Permutations - LeetCode 46 Solution in python

Permutations medium

Problem Statement

Given an array nums of distinct integers, return all the possible permutations. You can return the answer in any order.

Example 1

Input: nums = [1,2,3] Output: [[1,2,3],[1,3,2],[2,1,3],[2,3,1],[3,1,2],[3,2,1]]

Example 2

Input: nums = [0,1] Output: [[0,1],[1,0]]

Steps

Backtracking: We'll use backtracking to explore all possible permutations.
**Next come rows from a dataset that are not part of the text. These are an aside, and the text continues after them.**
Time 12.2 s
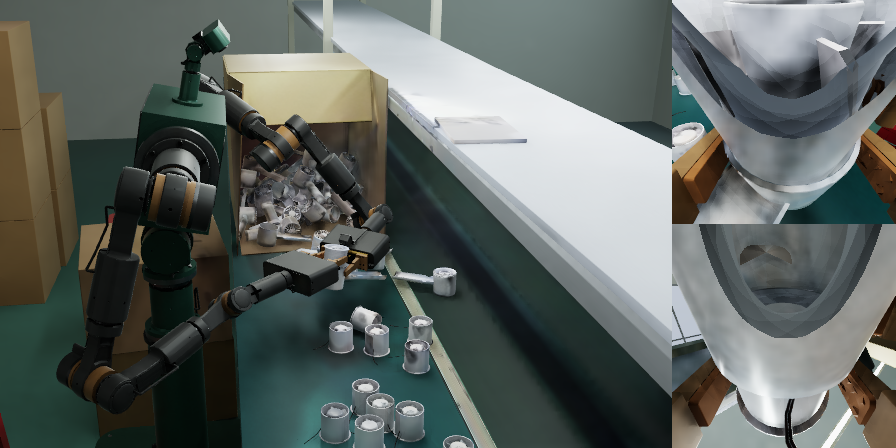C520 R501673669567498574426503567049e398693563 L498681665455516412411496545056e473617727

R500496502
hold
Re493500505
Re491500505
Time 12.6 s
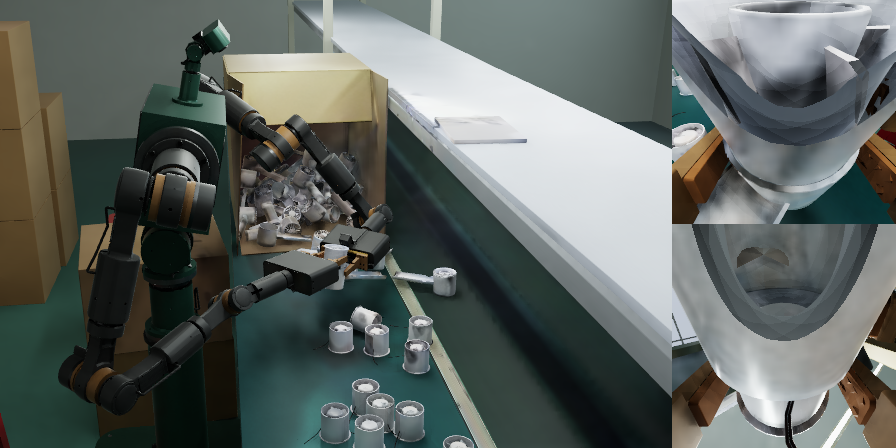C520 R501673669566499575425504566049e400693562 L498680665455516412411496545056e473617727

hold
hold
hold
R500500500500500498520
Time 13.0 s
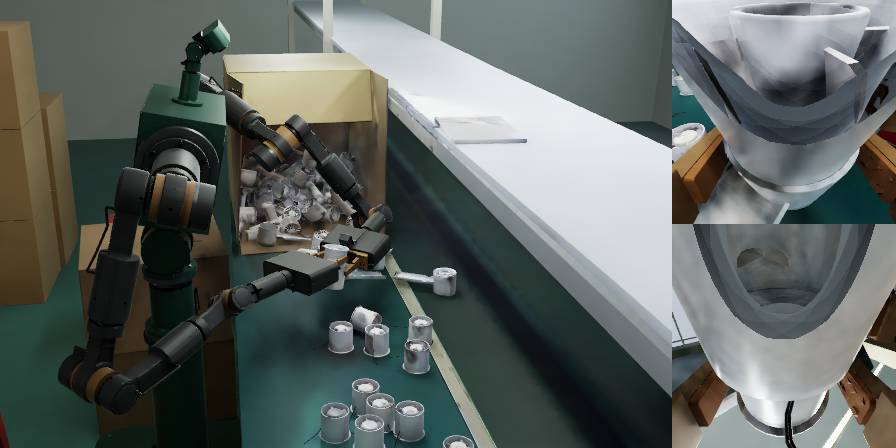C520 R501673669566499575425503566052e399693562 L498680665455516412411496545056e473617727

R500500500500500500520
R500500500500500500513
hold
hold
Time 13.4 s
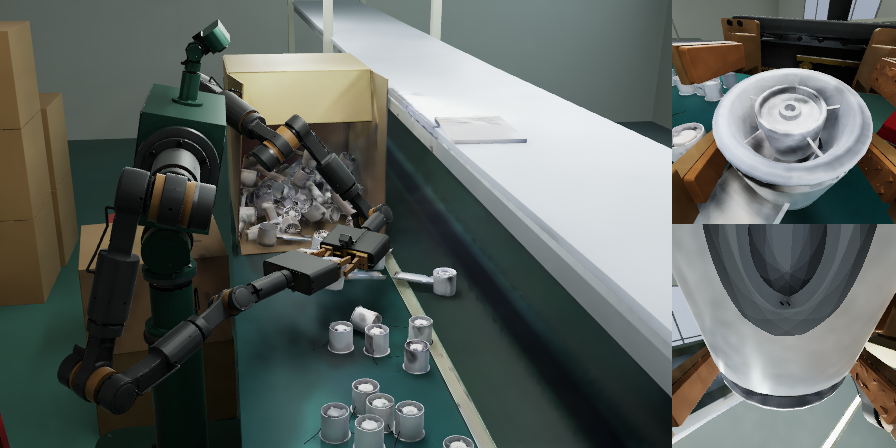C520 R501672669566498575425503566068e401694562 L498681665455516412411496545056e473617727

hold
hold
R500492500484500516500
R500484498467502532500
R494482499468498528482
Backtracking is a recursive algorithm that explores all possible combinations by making a choice, exploring the consequences, and then undoing that choice to explore other options.
Base Case: If the current permutation has the same length as the input array, we've found a complete permutation, so we add it to the result.
Recursive Step: For each element in the input array that hasn't been used in the current permutation, we:
- Add the element to the current permutation.
- Recursively call the function to explore permutations with the added element.
- Remove the element from the current permutation (backtracking step) to explore other possibilities.

Explanation

The code uses a recursive helper function permuteHelper. It takes the input array nums, a vector currentPermutation to build the permutations, and a vector used to track which elements have already been used in the current permutation.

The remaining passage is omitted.